Hi,
MPI is not the only thing setting affinity, OMP does as well. If you have htop on your system, you can check the affinity actually in effect per thread very easily (select thread, press 'a').
This was (and is) a problem on my system, as my OMP version seems to *always* bind every thread to 0x1, which is of course completely counterproductive. Maybe try setting OMP_PROC_BIND=FALSE ? It should then inherit whatever MPI set for this rank.
See also:
<https://gcc.gnu.org/onlinedocs/libgomp/OMP_005fPROC_005fBIND.html#OMP_005fPROC_005fBIND>
Sebastian
Hi, Sebastian:
After fixing my error with the lmp options, I did try setting OMP_PROC_BIND=FALSE, but it did not change performance compared with not setting it at all. In both cases, running 10 MPI procs with 4 OMP threads gave about 1320 timesteps/sec (about 200 timesteps/sec slower than not using OMP threads at all).
Regards,
Dave
Hi, Sebastian:
After fixing my error with the lmp options, I did try setting OMP_PROC_BIND=FALSE, but it did not change performance compared with not setting it at all. In both cases, running 10 MPI procs with 4 OMP threads gave about 1320 timesteps/sec (about 200 timesteps/sec slower than not using OMP threads at all).

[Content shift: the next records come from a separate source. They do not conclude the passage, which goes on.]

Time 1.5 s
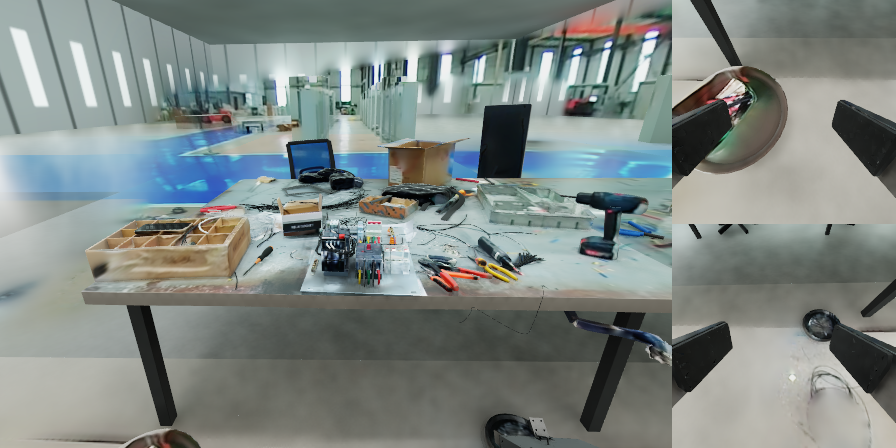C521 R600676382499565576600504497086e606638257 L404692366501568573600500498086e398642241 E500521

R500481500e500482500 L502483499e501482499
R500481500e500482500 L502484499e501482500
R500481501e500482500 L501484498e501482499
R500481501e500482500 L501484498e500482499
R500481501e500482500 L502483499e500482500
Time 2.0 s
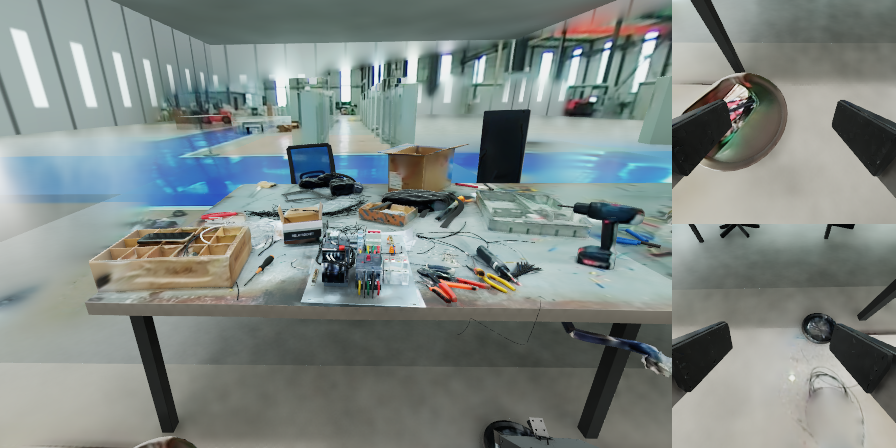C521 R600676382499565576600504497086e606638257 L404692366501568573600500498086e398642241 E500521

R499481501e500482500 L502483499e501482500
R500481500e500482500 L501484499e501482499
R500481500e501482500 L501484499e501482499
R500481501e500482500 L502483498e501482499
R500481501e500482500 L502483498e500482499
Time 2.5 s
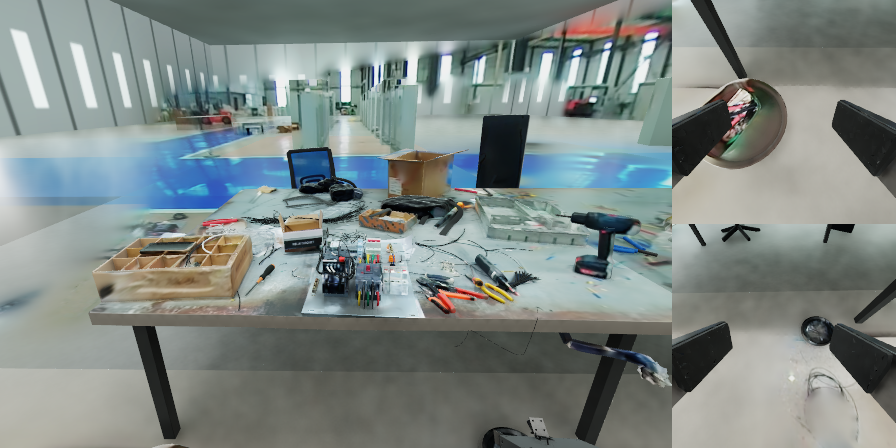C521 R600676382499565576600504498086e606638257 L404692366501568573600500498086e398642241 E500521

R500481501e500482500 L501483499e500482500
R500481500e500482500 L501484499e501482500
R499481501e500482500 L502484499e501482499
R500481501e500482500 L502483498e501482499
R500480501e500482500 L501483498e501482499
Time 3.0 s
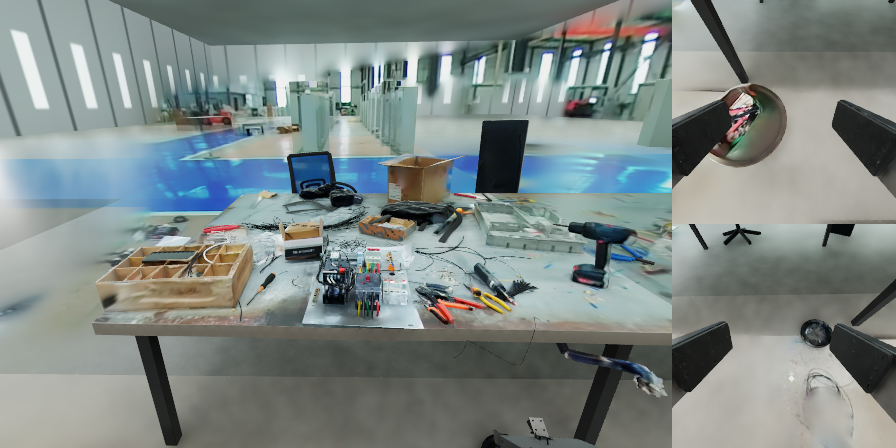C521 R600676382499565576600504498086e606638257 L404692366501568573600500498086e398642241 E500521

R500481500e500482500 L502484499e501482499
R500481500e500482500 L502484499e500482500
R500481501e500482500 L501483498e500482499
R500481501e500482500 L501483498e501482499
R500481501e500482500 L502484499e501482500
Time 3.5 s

for dense system like the test input you provided, MPI parallelization (especially when used in combination with per-core processor affinity) is often performing better, since the domain decomposition enhances cache locality. for threads one would have to come up with a way to construct locality promoting neighbor lists. not so easy. also, the USER-OMP styles have increasing overhead with increasing number of threads.
also, both the code in USER-INTEL and in USER-OMP are typically faster without threads than their corresponding non-threaded counterparts due to optimizations not present in the reference lj/cut pair style.
axel.